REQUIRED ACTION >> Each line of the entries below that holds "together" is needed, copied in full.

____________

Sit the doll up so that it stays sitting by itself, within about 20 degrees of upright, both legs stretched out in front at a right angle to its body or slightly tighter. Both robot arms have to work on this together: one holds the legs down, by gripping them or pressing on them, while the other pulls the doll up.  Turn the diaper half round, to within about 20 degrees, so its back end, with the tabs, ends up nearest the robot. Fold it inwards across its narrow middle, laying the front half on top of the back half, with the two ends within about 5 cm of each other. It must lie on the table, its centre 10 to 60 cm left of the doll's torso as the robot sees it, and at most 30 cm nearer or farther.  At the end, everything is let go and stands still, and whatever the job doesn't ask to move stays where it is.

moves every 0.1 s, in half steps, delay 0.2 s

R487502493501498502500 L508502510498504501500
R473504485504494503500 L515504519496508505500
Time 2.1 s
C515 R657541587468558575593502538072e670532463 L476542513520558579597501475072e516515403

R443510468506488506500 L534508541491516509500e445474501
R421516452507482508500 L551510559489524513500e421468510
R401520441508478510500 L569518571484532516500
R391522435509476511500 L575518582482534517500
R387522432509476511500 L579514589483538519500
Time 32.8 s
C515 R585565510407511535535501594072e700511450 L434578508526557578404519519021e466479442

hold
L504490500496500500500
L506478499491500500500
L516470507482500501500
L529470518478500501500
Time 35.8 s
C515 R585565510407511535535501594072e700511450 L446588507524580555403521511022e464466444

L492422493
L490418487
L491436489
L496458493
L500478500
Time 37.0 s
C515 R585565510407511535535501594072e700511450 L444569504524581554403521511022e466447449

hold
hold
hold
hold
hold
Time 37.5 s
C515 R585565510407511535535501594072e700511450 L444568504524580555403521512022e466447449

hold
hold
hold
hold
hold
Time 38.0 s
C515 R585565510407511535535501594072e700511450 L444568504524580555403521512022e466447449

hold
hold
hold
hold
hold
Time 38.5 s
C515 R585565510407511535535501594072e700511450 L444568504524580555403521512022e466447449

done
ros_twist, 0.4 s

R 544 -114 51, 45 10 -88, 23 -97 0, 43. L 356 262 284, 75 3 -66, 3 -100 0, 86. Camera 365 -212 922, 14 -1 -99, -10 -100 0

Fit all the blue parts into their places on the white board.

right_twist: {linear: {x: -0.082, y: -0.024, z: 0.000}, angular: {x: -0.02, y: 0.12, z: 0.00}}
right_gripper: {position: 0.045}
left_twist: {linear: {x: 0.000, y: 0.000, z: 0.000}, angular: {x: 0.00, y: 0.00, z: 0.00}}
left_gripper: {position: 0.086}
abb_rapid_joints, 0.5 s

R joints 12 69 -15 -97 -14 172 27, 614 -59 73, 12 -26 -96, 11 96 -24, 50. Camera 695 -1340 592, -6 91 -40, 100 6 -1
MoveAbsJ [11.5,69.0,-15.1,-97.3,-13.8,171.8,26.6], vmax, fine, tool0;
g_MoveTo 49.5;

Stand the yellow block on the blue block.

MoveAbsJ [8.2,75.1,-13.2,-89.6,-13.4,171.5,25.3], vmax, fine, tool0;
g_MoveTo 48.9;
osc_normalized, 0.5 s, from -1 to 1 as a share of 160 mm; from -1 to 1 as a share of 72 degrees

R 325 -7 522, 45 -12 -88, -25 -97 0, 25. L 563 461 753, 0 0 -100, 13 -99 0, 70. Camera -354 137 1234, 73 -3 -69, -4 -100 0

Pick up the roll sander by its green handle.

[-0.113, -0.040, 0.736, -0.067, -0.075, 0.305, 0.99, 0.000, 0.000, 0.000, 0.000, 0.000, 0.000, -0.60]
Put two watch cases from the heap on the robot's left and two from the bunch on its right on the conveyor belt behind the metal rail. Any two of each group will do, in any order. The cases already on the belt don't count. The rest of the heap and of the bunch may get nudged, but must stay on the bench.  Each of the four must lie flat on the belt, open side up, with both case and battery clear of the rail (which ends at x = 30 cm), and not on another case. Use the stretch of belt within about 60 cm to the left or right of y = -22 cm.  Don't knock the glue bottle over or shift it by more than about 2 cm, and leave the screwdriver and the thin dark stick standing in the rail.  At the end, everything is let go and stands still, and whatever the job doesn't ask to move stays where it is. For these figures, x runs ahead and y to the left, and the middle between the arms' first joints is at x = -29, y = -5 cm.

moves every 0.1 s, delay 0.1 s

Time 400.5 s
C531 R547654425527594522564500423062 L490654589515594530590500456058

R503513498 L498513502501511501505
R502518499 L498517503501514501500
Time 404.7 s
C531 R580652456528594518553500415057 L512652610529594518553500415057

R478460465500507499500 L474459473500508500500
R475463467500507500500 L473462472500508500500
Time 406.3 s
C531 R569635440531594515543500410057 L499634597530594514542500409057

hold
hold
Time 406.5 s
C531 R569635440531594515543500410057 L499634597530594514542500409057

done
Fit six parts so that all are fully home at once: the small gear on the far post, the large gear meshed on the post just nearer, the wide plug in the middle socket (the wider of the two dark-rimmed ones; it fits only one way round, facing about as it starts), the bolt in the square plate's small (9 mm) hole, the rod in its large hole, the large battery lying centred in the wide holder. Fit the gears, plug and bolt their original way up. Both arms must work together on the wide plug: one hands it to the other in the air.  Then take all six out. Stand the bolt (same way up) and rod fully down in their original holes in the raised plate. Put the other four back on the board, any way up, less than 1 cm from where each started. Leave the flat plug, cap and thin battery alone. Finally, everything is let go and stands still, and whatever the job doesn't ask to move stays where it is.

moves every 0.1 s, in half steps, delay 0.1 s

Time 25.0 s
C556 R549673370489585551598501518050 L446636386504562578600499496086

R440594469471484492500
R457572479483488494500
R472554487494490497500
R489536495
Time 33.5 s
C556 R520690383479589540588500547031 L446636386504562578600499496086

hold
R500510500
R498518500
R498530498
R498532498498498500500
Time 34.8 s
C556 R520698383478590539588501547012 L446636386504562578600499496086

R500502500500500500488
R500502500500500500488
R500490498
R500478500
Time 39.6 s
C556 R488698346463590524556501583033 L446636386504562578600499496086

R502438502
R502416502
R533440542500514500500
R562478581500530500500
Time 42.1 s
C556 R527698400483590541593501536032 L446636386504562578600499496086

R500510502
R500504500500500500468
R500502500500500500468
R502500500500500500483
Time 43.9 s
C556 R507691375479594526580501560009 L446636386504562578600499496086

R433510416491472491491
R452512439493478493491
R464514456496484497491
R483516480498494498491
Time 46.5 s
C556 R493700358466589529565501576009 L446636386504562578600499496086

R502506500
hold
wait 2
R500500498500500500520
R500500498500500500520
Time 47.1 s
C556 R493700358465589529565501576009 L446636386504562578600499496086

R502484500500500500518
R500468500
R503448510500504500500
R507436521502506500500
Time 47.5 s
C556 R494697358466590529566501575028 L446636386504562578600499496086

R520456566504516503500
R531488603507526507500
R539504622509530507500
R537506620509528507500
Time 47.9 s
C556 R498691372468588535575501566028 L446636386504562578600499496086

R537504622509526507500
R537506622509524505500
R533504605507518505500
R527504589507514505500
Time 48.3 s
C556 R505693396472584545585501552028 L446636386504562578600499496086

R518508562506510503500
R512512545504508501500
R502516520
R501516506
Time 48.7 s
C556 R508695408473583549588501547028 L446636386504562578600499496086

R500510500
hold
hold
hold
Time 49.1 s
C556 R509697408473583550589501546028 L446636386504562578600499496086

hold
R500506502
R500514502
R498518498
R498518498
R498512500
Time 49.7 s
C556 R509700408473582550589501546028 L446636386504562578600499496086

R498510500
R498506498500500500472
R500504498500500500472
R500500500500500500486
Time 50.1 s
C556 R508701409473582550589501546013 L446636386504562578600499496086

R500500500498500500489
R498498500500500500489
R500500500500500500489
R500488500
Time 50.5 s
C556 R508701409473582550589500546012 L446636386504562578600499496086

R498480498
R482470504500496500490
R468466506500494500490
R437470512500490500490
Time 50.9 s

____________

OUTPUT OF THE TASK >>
Sit the doll up so that it stays sitting by itself, within about 20 degrees of upright, both legs stretched out in front at a right angle to its body or slightly tighter. Both robot arms have to work on this together: one holds the legs down, by gripping them or pressing on them, while the other pulls the doll up.  Turn the diaper half round, to within about 20 degrees, so its back end, with the tabs, ends up nearest the robot. Fold it inwards across its narrow middle, laying the front half on top of the back half, with the two ends within about 5 cm of each other. It must lie on the table, its centre 10 to 60 cm left of the doll's torso as the robot sees it, and at most 30 cm nearer or farther.  At the end, everything is let go and stands still, and whatever the job doesn't ask to move stays where it is.
Fit six parts so that all are fully home at once: the small gear on the far post, the large gear meshed on the post just nearer, the wide plug in the middle socket (the wider of the two dark-rimmed ones; it fits only one way round, facing about as it starts), the bolt in the square plate's small (9 mm) hole, the rod in its large hole, the large battery lying centred in the wide holder. Fit the gears, plug and bolt their original way up. Both arms must work together on the wide plug: one hands it to the other in the air.  Then take all six out. Stand the bolt (same way up) and rod fully down in their original holes in the raised plate. Put the other four back on the board, any way up, less than 1 cm from where each started. Leave the flat plug, cap and thin battery alone. Finally, everything is let go and stands still, and whatever the job doesn't ask to move stays where it is.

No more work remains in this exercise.